Fitting and Inference

  • basf2_mva_teacher

  • basf2_mva_expert

Condition database

  • basf2_mva_upload

  • basf2_mva_download

  • basf2_mva_available

Evaluation

  • basf2_mva_evaluate.py

  • basf2_mva_info

  • basf2_mva_extract

14.2. Supported frameworks/backends

14.2.1. FastBDT

is the default method used in BASF2. It provides a good out-of-the-box performance, is robust against over-fitting and fast in training and application. It only supports classification and there are only a few parameters and features, hence it has less pitfalls than other methods and as a starting point this is a good choice.

14.2.2. TMVA

is part of the ROOT framework and provides a multitude of different methods including BDTs, NeuralNetworks, PDF estimators, … Classification and Regression is supported. Advanced feature preprocessing like Decorrelation, PCA, Gaussianisation, … are available. Each method provides a lot of configuration options. In my experience the methods are rather slow and there are bugs and pitfalls (e.g. TMVA crashes in case it encounters NaNs, has too few statistics, sometimes with negative weights, and other reasons).

14.2.3. FANN

is the fast artificial neural network. It is used by Fernando in the Flavour Tagger and by the HLT people.

14.2.4. NeuroBayes

was the default method in Belle I and widely used for a lot of analyses. It provides a smart feature preprocessing, converges a lot faster and more robust than other neural network implementations. In addition it provides an analysis-pdf output which describes the importance of each feature. However, NeuroBayes is a commercial product and is no longer supported by the company, only some minimal legacy support is available, no bug fixes, new features, … Use it for comparison with Belle I results.

14.2.5. Python-based

All frameworks which provide a python interface are supported e.g. XGBoost, SKLearn, Tensorflow, Theano. However, these methods are not installed by default, so you can only use them in your local installation by installing the frameworks using pip3. It is possible to include some of these methods in the externals i.e. to ship them with basf2, but you will have to fight for this. So this options mainly provides a playground to test new technologies e.g. deep-learning frameworks like Tensorflow and Theano.
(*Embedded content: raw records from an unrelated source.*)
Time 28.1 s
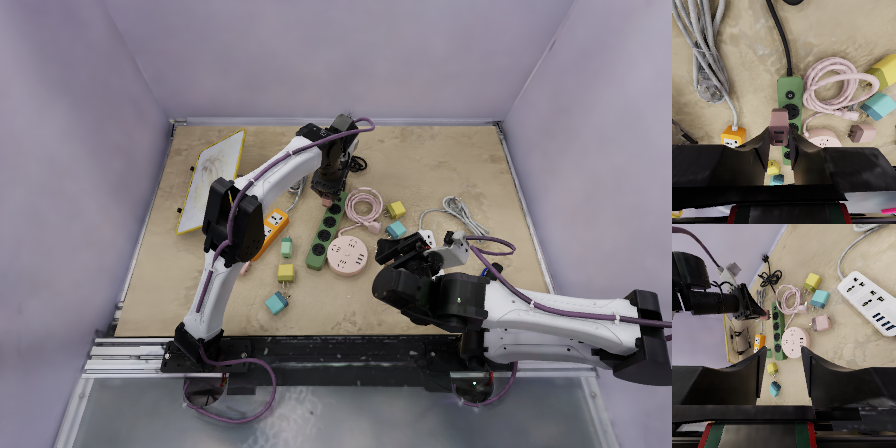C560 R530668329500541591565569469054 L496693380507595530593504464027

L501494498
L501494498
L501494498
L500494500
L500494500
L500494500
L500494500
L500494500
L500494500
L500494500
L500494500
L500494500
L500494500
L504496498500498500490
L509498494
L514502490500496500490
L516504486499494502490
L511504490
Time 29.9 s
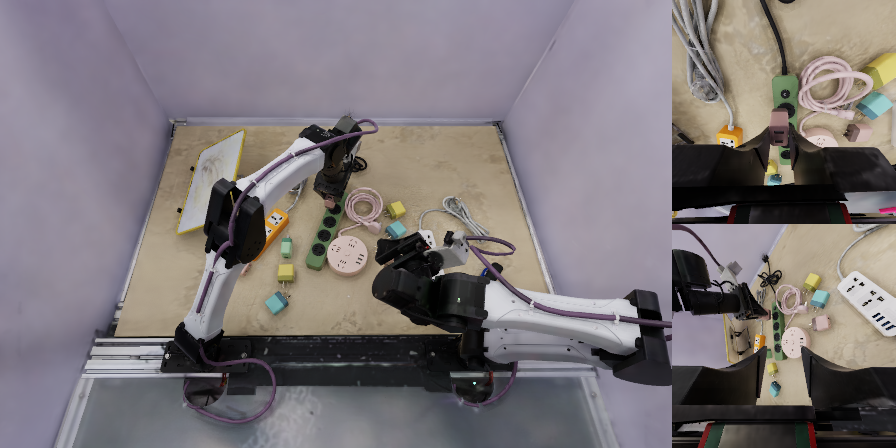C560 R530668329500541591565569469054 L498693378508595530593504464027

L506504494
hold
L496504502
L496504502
14.3. Using the mva package

14.3.1. Configuration

The configuration of an mva package is split into three objects:

GlobalOptions

Contains backend independent options

import basf2_mva
go = basf2_mva.GeneralOptions()
go.m_datafiles = basf2_mva.vector('train.root')
go.m_treename = 'tree'
go.m_identifier = 'Identifier'
go.m_variables = basf2_mva.vector('p', 'pz', 'M')
go.m_target_variable = 'isSignal'

SpecificOptions

Contains backend specific options

sp = basf2_mva.FastBDTOptions()
sp.m_nTrees = 100
sp.m_shrinkage = 0.2
fastbdt_options.m_nLevels = 3
sp = basf2_mva.TMVAOptionsClassification()
sp.m_config = '!H:!V:CreateMVAPdfs:BoostType=Grad:'
              'NTrees=100:Shrinkage=0.2:MaxDepth=3'

MetaOptions

Change the type of the training, this is for experts only. You can look at the advanced examples to learn more.
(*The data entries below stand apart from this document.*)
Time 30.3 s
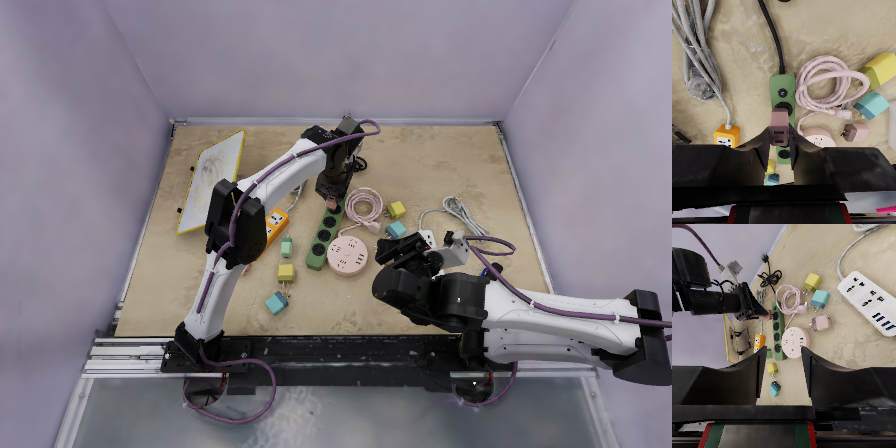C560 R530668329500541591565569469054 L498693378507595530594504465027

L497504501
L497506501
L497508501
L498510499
14.3.2. Fitting / Howto perform a training

You can use the MVA package via C++, Python or the command-line. All three are nearly identical (they call the same code internally). Lets look at an example in python:

import basf2_mva

go = basf2_mva.GeneralOptions()
go.m_datafiles = basf2_mva.vector('train.root')
go.m_treename = 'tree'
go.m_identifier = 'DatabaseIdentifier'
go.m_variables = basf2_mva.vector('p', 'pz', 'M')
go.m_target_variable = 'isSignal'

sp = basf2_mva.FastBDTOptions()

basf2_mva.teacher(go, sp)

The same thing can be done using the command line via:

basf2_mva_teacher --datafiles train.root \
                  --treename tree \
                  --identifier DatabaseIdentifier \
                  --variables p pz M \
                  --target_variable isSignal \
                  --method FastBDT

The given root file has to contain the variables and target as branches. You can write out such a file using VariablesToNtuple module of the analysis package, or a custom module if you want to train a classifier for an other package than analysis. Multiple weightfiles and wildcard expansion like it is done by the RootInput module is supported. Look at the examples in mva/examples to learn more.
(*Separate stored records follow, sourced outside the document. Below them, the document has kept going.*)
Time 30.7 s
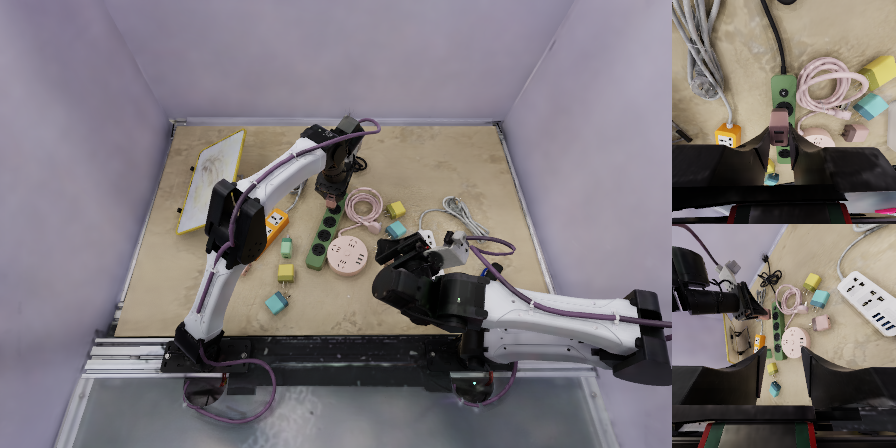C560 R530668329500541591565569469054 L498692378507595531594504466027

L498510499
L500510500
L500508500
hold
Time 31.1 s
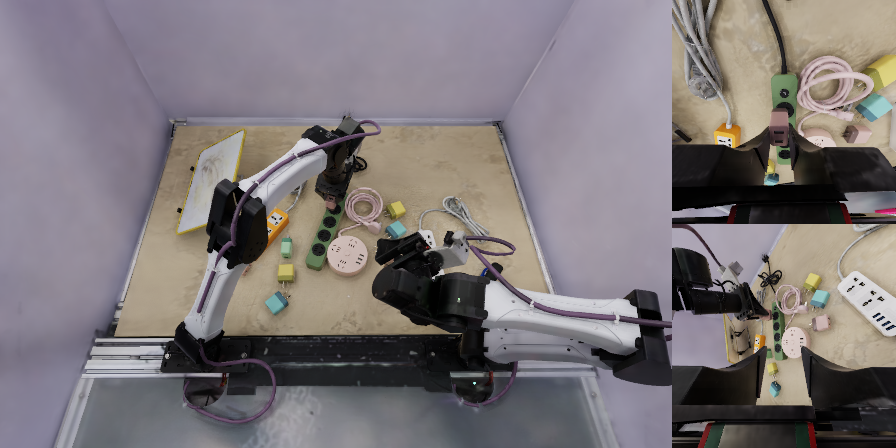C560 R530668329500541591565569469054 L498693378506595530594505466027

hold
You can create the necessary data files to execute the examples (if you have some current MC files available) using mva/examples/basics/create_data_sample.py

14.3.3. Inference / Howto apply a trained mva method onto data

Depending on your use-case there are different possibilities. Most often you want to apply the training online (inside BASF2) like it is done by the FEI or the FlavourTagger: You can use the MVAExpert module if your training is based on Particle objects of the analysis package:

path.add_module('MVAExpert',
                listNames=['D0'],
                extraInfoName='Test',
                identifier='DatabaseIdentifier')

If you use the mva method in another context (like tracking), you have to write your own C++ or Python module to apply the training, because the MVA package cannot know howto extract the necessary features from the BASF2 DataStore (in the above case based on Particle objects the VariableManager can be used for this task).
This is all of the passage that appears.